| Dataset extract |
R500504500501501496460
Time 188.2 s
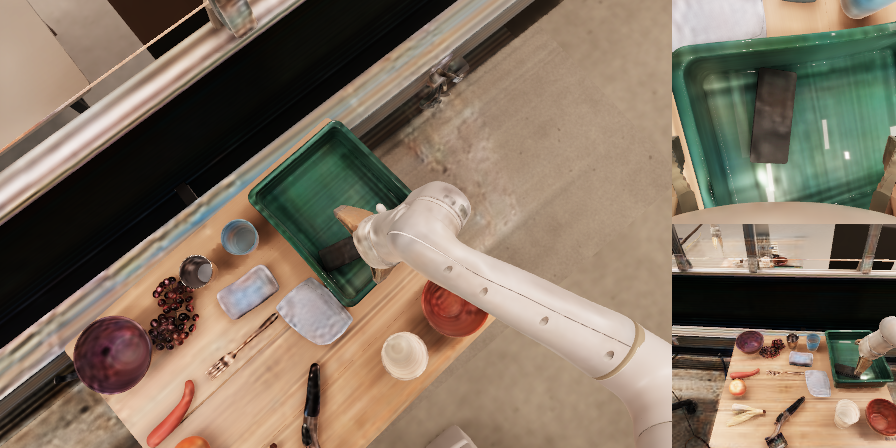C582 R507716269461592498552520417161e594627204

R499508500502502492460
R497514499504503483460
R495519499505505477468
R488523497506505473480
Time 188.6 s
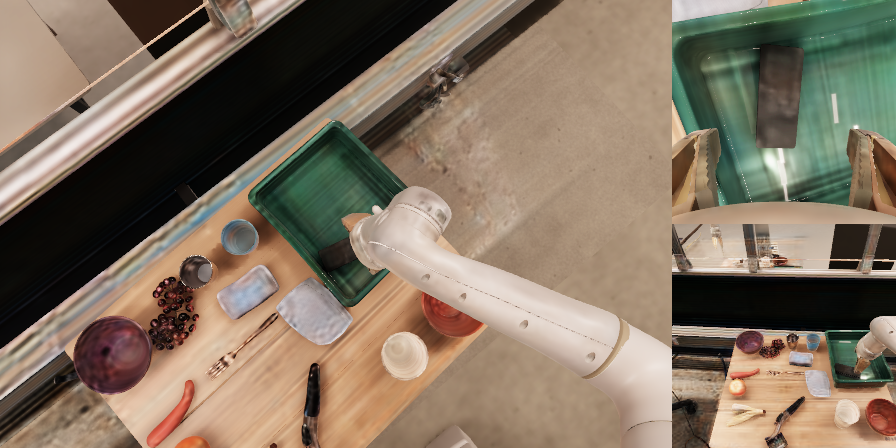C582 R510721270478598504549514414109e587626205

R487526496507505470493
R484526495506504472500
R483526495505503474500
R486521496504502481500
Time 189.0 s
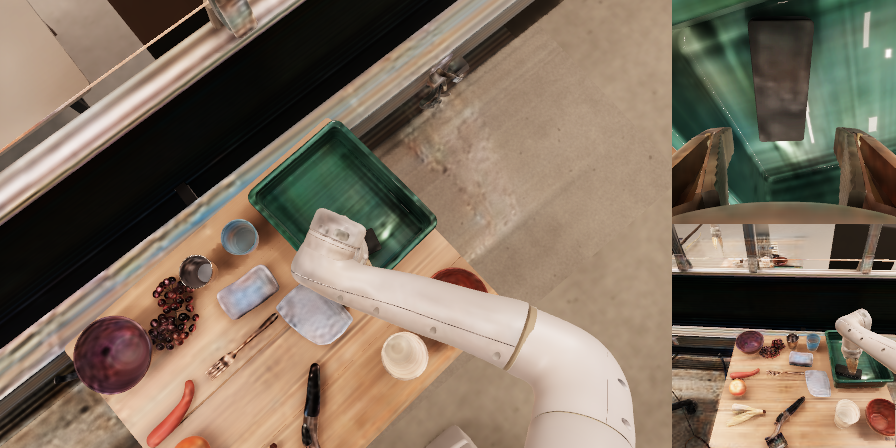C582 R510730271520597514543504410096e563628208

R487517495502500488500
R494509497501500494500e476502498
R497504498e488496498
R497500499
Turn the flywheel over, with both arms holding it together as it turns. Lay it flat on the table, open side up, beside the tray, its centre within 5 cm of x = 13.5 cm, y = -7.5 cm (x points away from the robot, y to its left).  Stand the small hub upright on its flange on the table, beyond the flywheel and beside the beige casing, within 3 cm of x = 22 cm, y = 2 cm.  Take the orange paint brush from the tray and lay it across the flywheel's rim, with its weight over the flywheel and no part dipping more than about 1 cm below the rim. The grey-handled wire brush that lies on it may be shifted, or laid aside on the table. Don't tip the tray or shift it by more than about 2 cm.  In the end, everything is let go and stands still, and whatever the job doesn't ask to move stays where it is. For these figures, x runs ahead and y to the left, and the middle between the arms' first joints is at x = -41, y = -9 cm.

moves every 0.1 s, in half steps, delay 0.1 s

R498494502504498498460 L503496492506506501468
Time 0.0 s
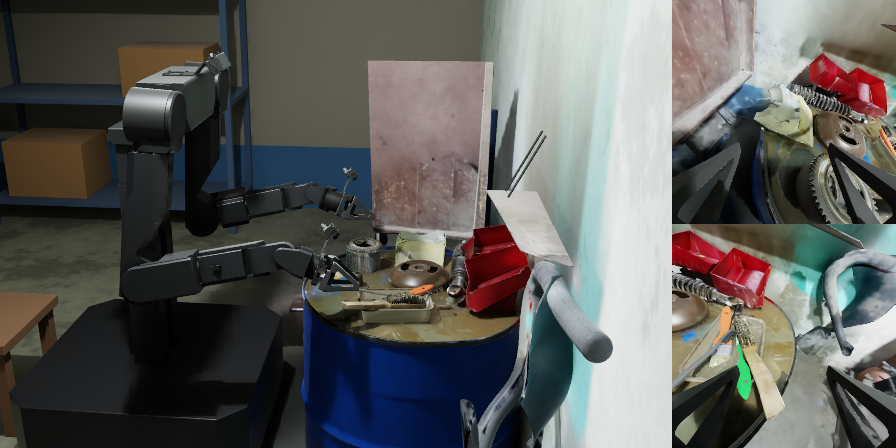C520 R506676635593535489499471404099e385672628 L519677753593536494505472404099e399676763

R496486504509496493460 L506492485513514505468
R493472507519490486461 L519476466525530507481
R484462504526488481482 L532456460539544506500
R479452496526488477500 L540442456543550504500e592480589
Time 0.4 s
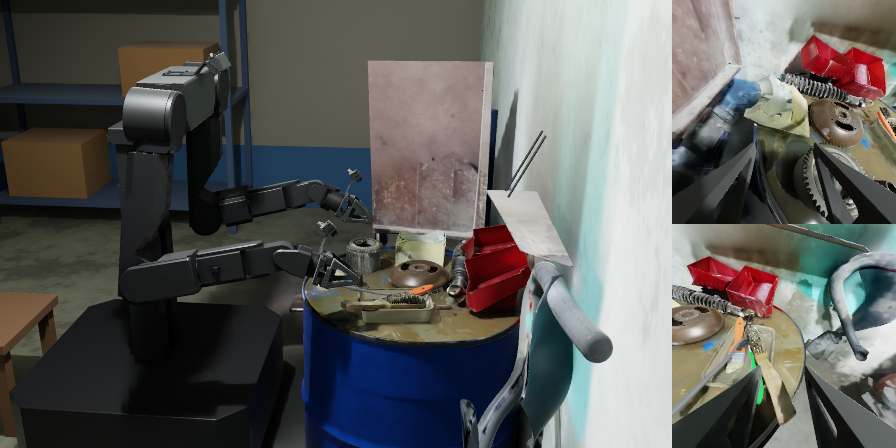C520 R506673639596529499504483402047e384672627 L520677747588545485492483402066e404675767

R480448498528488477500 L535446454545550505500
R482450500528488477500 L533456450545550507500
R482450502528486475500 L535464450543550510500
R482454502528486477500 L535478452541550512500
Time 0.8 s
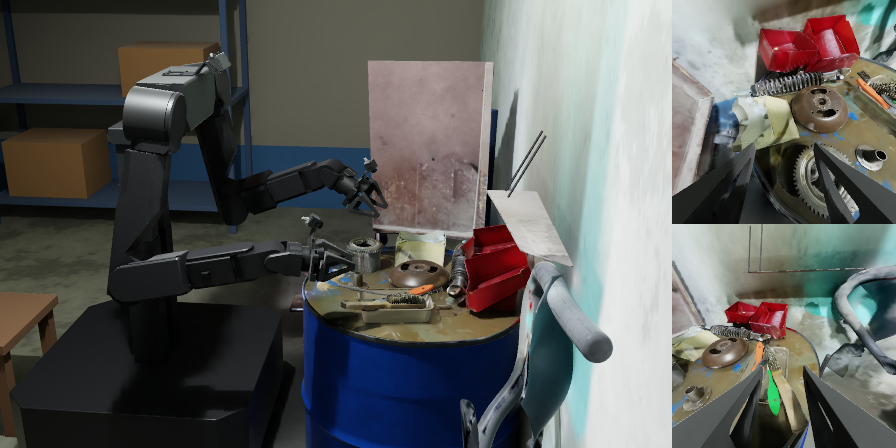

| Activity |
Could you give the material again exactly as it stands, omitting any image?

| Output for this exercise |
R500504500501501496460
Time 188.2 s
C582 R507716269461592498552520417161e594627204

R499508500502502492460
R497514499504503483460
R495519499505505477468
R488523497506505473480
Time 188.6 s
C582 R510721270478598504549514414109e587626205

R487526496507505470493
R484526495506504472500
R483526495505503474500
R486521496504502481500
Time 189.0 s
C582 R510730271520597514543504410096e563628208

R487517495502500488500
R494509497501500494500e476502498
R497504498e488496498
R497500499
Turn the flywheel over, with both arms holding it together as it turns. Lay it flat on the table, open side up, beside the tray, its centre within 5 cm of x = 13.5 cm, y = -7.5 cm (x points away from the robot, y to its left).  Stand the small hub upright on its flange on the table, beyond the flywheel and beside the beige casing, within 3 cm of x = 22 cm, y = 2 cm.  Take the orange paint brush from the tray and lay it across the flywheel's rim, with its weight over the flywheel and no part dipping more than about 1 cm below the rim. The grey-handled wire brush that lies on it may be shifted, or laid aside on the table. Don't tip the tray or shift it by more than about 2 cm.  In the end, everything is let go and stands still, and whatever the job doesn't ask to move stays where it is. For these figures, x runs ahead and y to the left, and the middle between the arms' first joints is at x = -41, y = -9 cm.

moves every 0.1 s, in half steps, delay 0.1 s

R498494502504498498460 L503496492506506501468
Time 0.0 s
C520 R506676635593535489499471404099e385672628 L519677753593536494505472404099e399676763

R496486504509496493460 L506492485513514505468
R493472507519490486461 L519476466525530507481
R484462504526488481482 L532456460539544506500
R479452496526488477500 L540442456543550504500e592480589
Time 0.4 s
C520 R506673639596529499504483402047e384672627 L520677747588545485492483402066e404675767

R480448498528488477500 L535446454545550505500
R482450500528488477500 L533456450545550507500
R482450502528486475500 L535464450543550510500
R482454502528486477500 L535478452541550512500
Time 0.8 s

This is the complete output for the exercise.